11 kati done done inip kendimizi sokaga atmamizla alarmin da asilsiz oldugunu ogrenmemiz bir oldu. Ve bilin bakalim resepsiyonda kim vardi? Evet Michelle:)) Sanirim kendisi biraz bahtsiz bir kisi, olaysiz bir vardiyasi olmuyor garibimin:) Sonuc olarak, yanlis alarm biz dairelerimize dondukten ancak 15 dakika sonra sustu. Bizler olayi sacma bir ani olarak yerine yerlestirirken Michelle'de olan biteni merak etmekten kendimi alamiyorum:)


Neyse... Sonucta uyudum birkac saat daha ve sonra da Manly'ye gitmeye karar verdim. Burasi Sydney'den feribotla yarim saat uzaklikta bildiginiz sahil kasabasi tadinda bir yer. Plaji Bondi'dan daha guzel degil ama dalgalar daha bi coskun yani daha fazla sorf yapan arkadas izleme sansina eristim:) Tam biraz isinip ta "bi dalip ciksam mi" diye dusunurken baska bir anonsla irkildim. "Hoppalaaaaa! Dunya anons gunu herhalde" derken bi anda denizde ne kadar insan varsa akin akin kiyiya cikmaya basladi. Tahmin ettiniz belki ama etmediyseniz bu seferki uyarimiz "kiyidan cok ta uzak olmayan bir mesafede bir kopekbaligi goruldugunu" salik veriyordu. Bu ilginc bir olaydi gercekten. Her ne kadar Avustralya'nin kopekbaligi saldirisi derdinden muzdarip oldugunu bilseniz de, plaja gidip te boyle bir anons duymak garip geliyor insana. Tam anlamiyla "dikkat kopekbaligi cikabilir!", o nasil birsey yahu?? :) Sonucta iri dostumuzu goremedim bizzat; bir sure sonra da, basta denizin tenhalasmasini firsat bilen uyanik sorfculer olmak uzere, herkes cimmeye basladi yeniden. Ben yine de kiyin kiyin yuzdum ama, "neme lazim" diyerek.

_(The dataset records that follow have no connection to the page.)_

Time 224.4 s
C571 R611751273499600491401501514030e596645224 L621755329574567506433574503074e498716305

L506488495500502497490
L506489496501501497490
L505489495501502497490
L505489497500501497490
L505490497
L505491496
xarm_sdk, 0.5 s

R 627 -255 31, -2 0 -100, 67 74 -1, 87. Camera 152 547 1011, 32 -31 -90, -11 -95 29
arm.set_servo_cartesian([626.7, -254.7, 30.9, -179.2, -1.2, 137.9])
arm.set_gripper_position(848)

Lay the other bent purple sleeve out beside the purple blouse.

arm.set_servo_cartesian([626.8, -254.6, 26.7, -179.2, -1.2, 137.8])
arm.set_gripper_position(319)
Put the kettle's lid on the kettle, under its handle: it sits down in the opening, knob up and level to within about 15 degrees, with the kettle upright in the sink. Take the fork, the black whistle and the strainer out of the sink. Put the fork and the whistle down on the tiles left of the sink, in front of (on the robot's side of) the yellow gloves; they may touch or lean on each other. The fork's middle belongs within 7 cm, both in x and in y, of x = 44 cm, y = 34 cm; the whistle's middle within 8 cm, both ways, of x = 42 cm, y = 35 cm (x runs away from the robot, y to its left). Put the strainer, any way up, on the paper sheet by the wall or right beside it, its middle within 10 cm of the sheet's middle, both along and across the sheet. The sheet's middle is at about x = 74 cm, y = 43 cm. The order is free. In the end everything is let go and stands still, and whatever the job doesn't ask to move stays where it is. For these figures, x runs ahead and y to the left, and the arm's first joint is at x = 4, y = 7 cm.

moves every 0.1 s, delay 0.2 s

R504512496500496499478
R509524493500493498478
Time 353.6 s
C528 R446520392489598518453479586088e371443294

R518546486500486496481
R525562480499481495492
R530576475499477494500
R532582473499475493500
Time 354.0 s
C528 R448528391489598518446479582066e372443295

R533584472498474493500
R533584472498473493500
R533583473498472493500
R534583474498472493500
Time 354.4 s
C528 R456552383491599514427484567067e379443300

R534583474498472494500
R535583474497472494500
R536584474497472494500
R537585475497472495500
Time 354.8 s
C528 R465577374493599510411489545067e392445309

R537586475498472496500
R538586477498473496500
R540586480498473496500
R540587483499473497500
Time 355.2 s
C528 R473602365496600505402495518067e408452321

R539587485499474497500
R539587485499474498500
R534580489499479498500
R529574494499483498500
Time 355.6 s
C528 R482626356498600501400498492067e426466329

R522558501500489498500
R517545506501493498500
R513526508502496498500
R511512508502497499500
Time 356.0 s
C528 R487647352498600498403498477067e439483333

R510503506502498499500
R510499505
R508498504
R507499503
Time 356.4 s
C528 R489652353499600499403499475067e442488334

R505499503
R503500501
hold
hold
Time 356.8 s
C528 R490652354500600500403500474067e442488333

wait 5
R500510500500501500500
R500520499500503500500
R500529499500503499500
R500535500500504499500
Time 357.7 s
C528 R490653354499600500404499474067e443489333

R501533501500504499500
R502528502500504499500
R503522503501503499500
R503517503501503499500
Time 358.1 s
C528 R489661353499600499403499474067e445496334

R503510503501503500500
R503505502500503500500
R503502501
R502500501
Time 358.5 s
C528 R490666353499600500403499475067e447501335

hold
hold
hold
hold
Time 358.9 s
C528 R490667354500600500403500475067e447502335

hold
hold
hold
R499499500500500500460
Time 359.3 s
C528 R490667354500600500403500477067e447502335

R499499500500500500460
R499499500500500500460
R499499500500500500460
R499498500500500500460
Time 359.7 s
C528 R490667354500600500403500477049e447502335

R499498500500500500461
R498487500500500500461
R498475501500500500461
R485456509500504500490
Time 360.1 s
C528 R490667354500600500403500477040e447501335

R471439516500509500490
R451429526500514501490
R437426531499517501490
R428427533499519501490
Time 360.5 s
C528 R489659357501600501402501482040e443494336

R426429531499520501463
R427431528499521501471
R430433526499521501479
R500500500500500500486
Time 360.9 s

Pazar gunu ise Bondi Beach'e gittim yine. Artik bunlar yazin son demleri diyolar. ben de oren yerleri ve muze gezilerini annemlere ve Levent'e sakliyorum. Levent'le de ne muze gezeriz ya, neyse iste:))
Haftasonun ozeti budur.

Bugun ise apayri bir tecrubeydi. Bizim acentanin davetlisi olarak bir yuk gemisine bindim:))) Makina dairesi. kaptan kosku falan gezip bir de yemek yedik icinde. Konuyla ilgili yapabilecegim tek yorum "cok buyuk" oldugu:) Ha bir de kaptan koskunde gordugum bir klasorden bahsedebilirim. Dosyanin adi "Piracy Alarms"di:)) Yani son 3 gundur alarmlarla kusatilmis durumdayim, bizzat veya dolayli!